Mobian == danctnix: identical bes_pwr.c (1447 lines, 0-hunk diff). No upstream fix exists; we'd invent it (gate device-LP entry on completion + add retry).

Status: task c2.

Bug #3 — SDIO TX scatter-gather panic / WARN

File: bes2600_sdio.c:952-1200bes_sdio_memcpy_to_io_helper, sdio_tx_work.

Symptom:

[RX] Receive failure: 4.
 bes_sdio_memcpy_to_io_helper+0x18c/0x288 [bes2600]
 sdio_tx_work+0x2b4/0x4a0 [bes2600]
Workqueue: bes_sdio sdio_tx_work [bes2600]

Recurring under TX load. Can wedge the chip irrecoverably (per Pine64 wiki: "Power/reset circuitry not properly implemented; hard reset impossible without board power-cycle").

Status: task c3 (indirectly, via bes_chardev removal which currently gates the signal/nosignal mode switch path).

Backlog — full architect review of bes2600 driver code quality

The Phase 0 perf trace for Bug #5 exposes a "when in doubt, add a lock" pattern in the BH path (~20 % CPU in _raw_spin_unlock_irqrestore even during healthy throughput). Markus has flagged this for a separate architect-review pass: have Claude Sonnet (or equivalent reviewer) do a top-to-bottom code-quality review of the bes2600 sources we have on boltzmann (~/src/besser/bes2600-dkms-mobian/bes2600/), looking for:

  • needless lock proliferation
  • BH / workqueue dispatch shape
  • error-handling coverage
  • dead code / leftover-from-cw1200 cruft
  • API contract violations relative to mainline mac80211

Output: ranked list of cleanup targets that would make later patch series land more cleanly. Not blocking on Bug #5 — independent track.
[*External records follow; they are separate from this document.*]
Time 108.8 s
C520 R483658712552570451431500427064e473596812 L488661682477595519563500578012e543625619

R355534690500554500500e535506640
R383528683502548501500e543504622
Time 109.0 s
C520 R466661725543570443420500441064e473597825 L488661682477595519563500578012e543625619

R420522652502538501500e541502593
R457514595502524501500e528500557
Status: backlog. Schedule when Bug #5's measurement pass finishes.

Bug #5 — RX path degrades under attempted-throughput pressure

Suspect file: bes2600 RX path (txrx.c bes2600_rx_cb, bh.c bes2600_bh_work, SDIO RX scheduling) — pinpoint pending.

Symptom (observed 2026-05-07 13:43, srcversion 1B3B3ED0 = c-stack + Patch A + Patch B, ohm @ -57 dBm 2.4GHz ch11 5b:32, idle save for the netcat load):

sender cap 1 MB/s  →  ohm receives 1015 KB/s,  signal -57 dBm,  RX MCS 4
sender cap 4 MB/s  →  ohm receives  563 KB/s,  signal -67 dBm,  RX MCS 3
                     (Send-Q on boltzmann backed up to 1.16 MB)
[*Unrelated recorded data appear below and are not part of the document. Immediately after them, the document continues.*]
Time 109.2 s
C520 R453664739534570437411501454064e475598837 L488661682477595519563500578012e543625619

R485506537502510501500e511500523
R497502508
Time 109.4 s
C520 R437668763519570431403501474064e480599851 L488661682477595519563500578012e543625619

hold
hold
Pushing the sender-side cap from 1 MB/s to 4 MB/s decreased observed throughput at the receiver and degraded the link metrics. Signal dropped ~10 dB and the chip downshifted MCS, suggesting the chip can't sustain the higher RX rate even with the link physically capable of more (link bitrate 65 Mb/s = ~8 MB/s theoretical).

Hypothesis (Markus, 2026-05-07): driver/firmware locks itself to death under busy reads — possibly a busy-wait loop or lock contention on the RX SDIO path that prevents draining at line rate. Plausible reason it didn't surface for the c-stack tasks: those operated at typical browse-rate traffic, well below the saturation threshold this bug needs to fire.

May explain: original Phase-0 observation that YouTube DASH chunks drop ~10 frames per chunk fetch on hardware-decoder playback. A chunk fetch is a brief burst at near-link-rate; if the driver throttles itself down during high-RX, the player buffer underruns for the duration of the fetch.

How to drill (when prioritized):

  • Capture trace_pipe with mmc:* and sdio* events enabled during a controlled rate-ramp (e.g., pv -L 500K, 1M, 2M, 4M each for 60 s).
  • Watch /proc/sys/kernel/sched_* and the bes2600_bh_work kworker for CPU saturation.
  • perf top -p $(pgrep -f bes_sdio) during 4 MB/s load.

Status: backlog. No patch yet.

Bug #4 — scan_complete_cb constant loop

File: scan.c:883-909bes2600_scan_complete_cb().

Symptom:

ieee80211 phy0: bes2600_scan_complete_cb status: 0

Fires every 210s (status=0 = success, but the FREQUENCY suggests background scanning runs continuously when associated + idle).

Most likely a NetworkManager scheduling artifact, not a driver bug. Low priority; suppress the wiphy_dbg print or skip scan-on-assoc'd if it matters.